Excessive illegal parking time is another significant problem, as many vehicles remain parked for longer than the established 30 minutes, further aggravating congestion and reducing vehicle turnover. This behaviour highlights the need for stricter management of parking time, which could be optimised through technologies such as digital real-time entry and exit registration systems.

Gil Gallego et al (2025)[9] defined the OEE indicator as a measure of efficiency for an area or set of areas. This study reinforces the conclusions reached in that work, as it addresses the various factors that make up the OEE model to assess whether the measures proposed in the simulation using queueing theory improve logistics productivity.

Research on LUZs in urban environments highlights the use of queueing models, especially the Erlang B model, as a key tool for managing congestion. This model, which is used in loss systems where vehicles that cannot find space leave the area without waiting, has proven effective in representing congestion scenarios in LUZs. Comi et al 2017[10] highlight that, in this type of system, the model contemplates queues or waiting times, which leads to increased urban congestion, and that the insufficient number of delivery bays results in inefficient parking practices, such as the improper occupation of other public spaces, Comi et al 2022[11]. Similarly, Letnik et al 2020 [12] indicate that when a vehicle arrives and finds the area occupied, a queue is generated. If the estimated waiting time is too long, the vehicle chooses to leave the queue and look for another alternative, such as double parking or going to another available zone. Even Dalla Chiara et al. 2022 quantified the waiting time in a queue to perform the unloading operation in the city of Singapore at 5.7 minutes. However, the actual observation carried out in this study showed that almost all vehicles accessing the LUZ and finding it occupied sought an alternative location to carry out the operation, either another nearby area or an illegal occupation.

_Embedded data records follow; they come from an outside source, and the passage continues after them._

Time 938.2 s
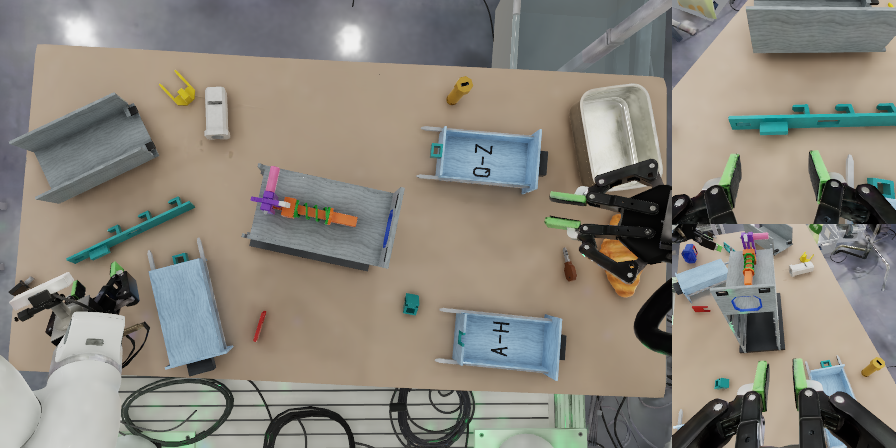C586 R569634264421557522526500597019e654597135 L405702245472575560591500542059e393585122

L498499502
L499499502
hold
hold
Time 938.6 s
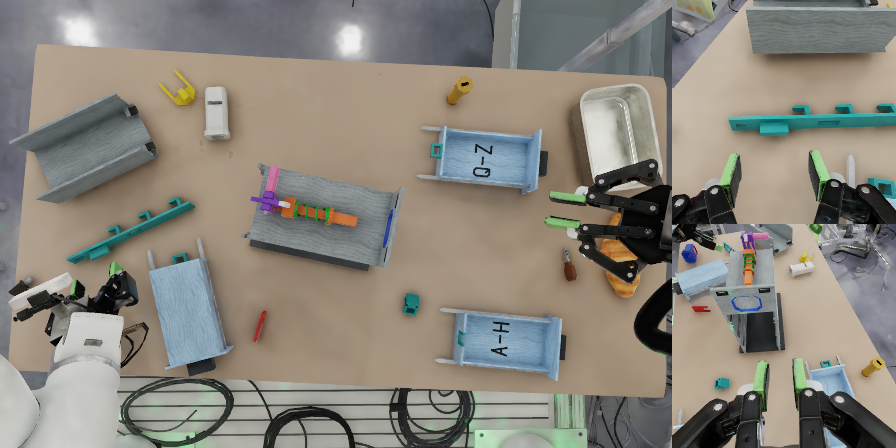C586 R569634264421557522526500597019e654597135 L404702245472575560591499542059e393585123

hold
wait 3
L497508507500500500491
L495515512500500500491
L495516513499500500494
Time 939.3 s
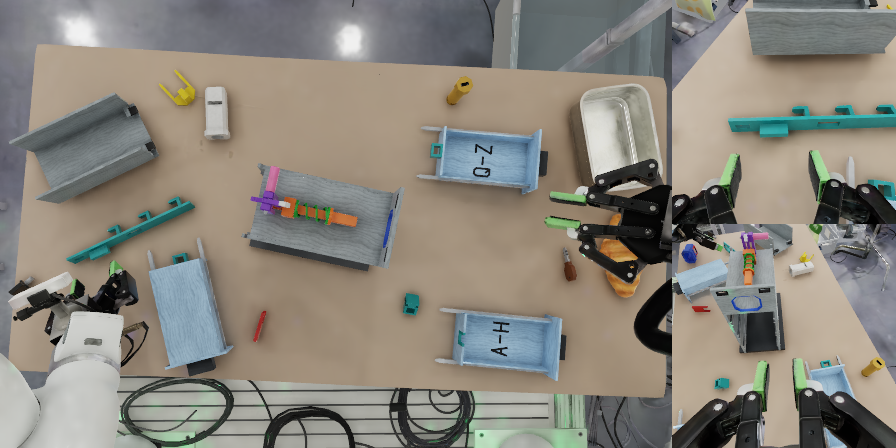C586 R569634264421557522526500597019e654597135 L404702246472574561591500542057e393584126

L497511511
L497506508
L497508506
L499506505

Therefore, although some studies insist that there is an explicit queue in LUZs, analysis of traffic flows and vehicle behaviour in real observation indicates that the system has a more complex dynamic, where vehicles recirculate. This behaviour highlights the need for more sophisticated models that integrate recirculation and other dynamic elements. In this regard, the present study has opted for the Erlang B model, as already indicated by Xiao et al. 2018 [14] which does not explicitly consider queues but, at the same time, recognises that vehicle flow patterns can be random and dynamic, justifying the inclusion of more complex models for future studies, Ochoa-Olan et al., 2021[15].

Municipal ordinances impose access restrictions exclusively on commercial vehicles carrying out loading and unloading tasks, as well as temporary restrictions during a specific limited time period, with a maximum stay of 30 minutes in general.

This study demonstrates that proper use, respecting the restrictions indicated in the municipal ordinance [16], is more relevant than the location of the LUZ itself. Therefore, the proposals for operational improvement are aimed at the management of the LUZ and not at its optimised location, as suggested by Les et al 2024[17], Sun et al 2023, [18], Jazemi et al 2023[19], Pinto et al 2019[20] or Jelen et al 2021 [21].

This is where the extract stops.